Summary: We study the diffusion approximation to a transport equation that describes the motion of individuals whose velocity changes are governed by a Poisson process. We show that under an appropriate scaling of space and time the asymptotic behavior of solutions of such equations can be approximated by the solution of a diffusion equation obtained via a regular perturbation expansion. In general the resulting diffusion tensor is anisotropic, and we give necessary and sufficient conditions under which it is isotropic. We also give a method to construct approximations of arbitrary high order for large times.

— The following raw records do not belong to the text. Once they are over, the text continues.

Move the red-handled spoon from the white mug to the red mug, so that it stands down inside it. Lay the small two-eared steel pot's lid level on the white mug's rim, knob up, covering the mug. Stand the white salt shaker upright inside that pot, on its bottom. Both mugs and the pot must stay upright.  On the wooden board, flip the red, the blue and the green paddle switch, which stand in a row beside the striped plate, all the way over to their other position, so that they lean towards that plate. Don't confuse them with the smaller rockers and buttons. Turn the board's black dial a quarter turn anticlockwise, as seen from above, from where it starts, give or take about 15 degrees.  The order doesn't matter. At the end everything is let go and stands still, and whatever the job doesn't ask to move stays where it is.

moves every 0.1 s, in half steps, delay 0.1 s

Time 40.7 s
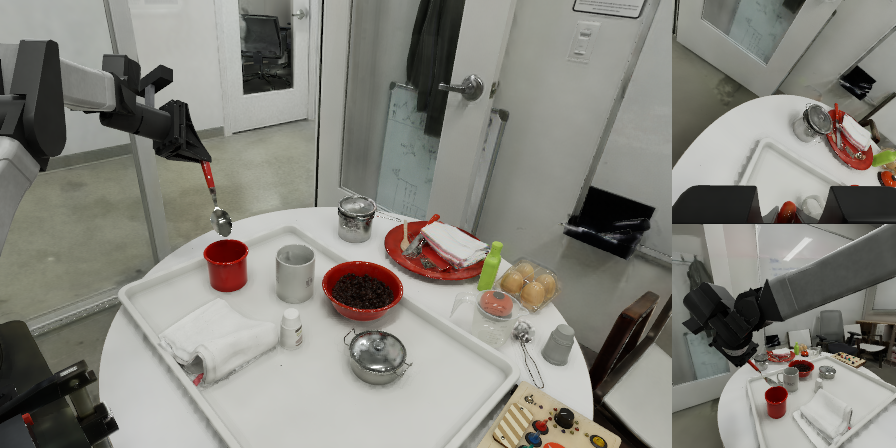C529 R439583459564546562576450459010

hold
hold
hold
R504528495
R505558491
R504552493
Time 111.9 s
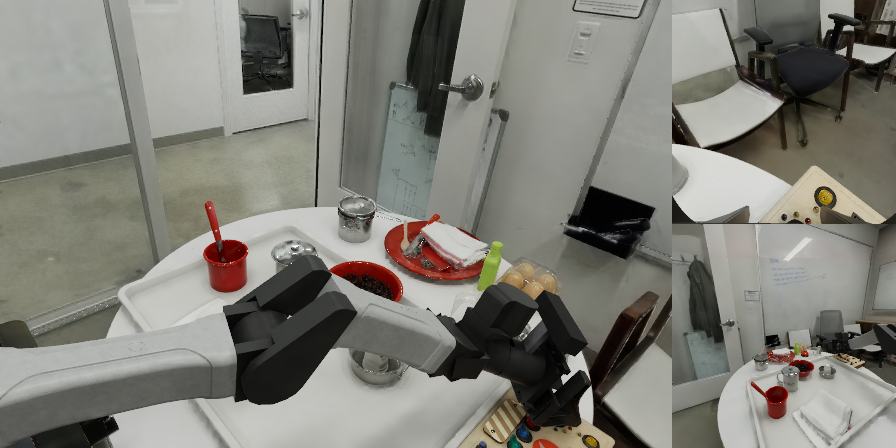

In a second paper (Part II) we use this approach to systematically derive the limiting equation under a variety of external biases imposed on the motion. Depending on the strength of the bias, it may lead to an anisotropic diffusion equation, to a drift term in the flux, or to both. Our analysis generalizes and simplifies previous derivations that lead to the classical Patlak-Keller-Segel-Alt model for chemotaxis.

MSC:

35Q80 Applications of PDE in areas other than physics (MSC2000)
92E20 Classical flows, reactions, etc. in chemistry
60J60 Diffusion processes
35B05 Oscillation, zeros of solutions, mean value theorems, etc. in context of PDEs
35K50 Systems of parabolic equations, boundary value problems (MSC2000)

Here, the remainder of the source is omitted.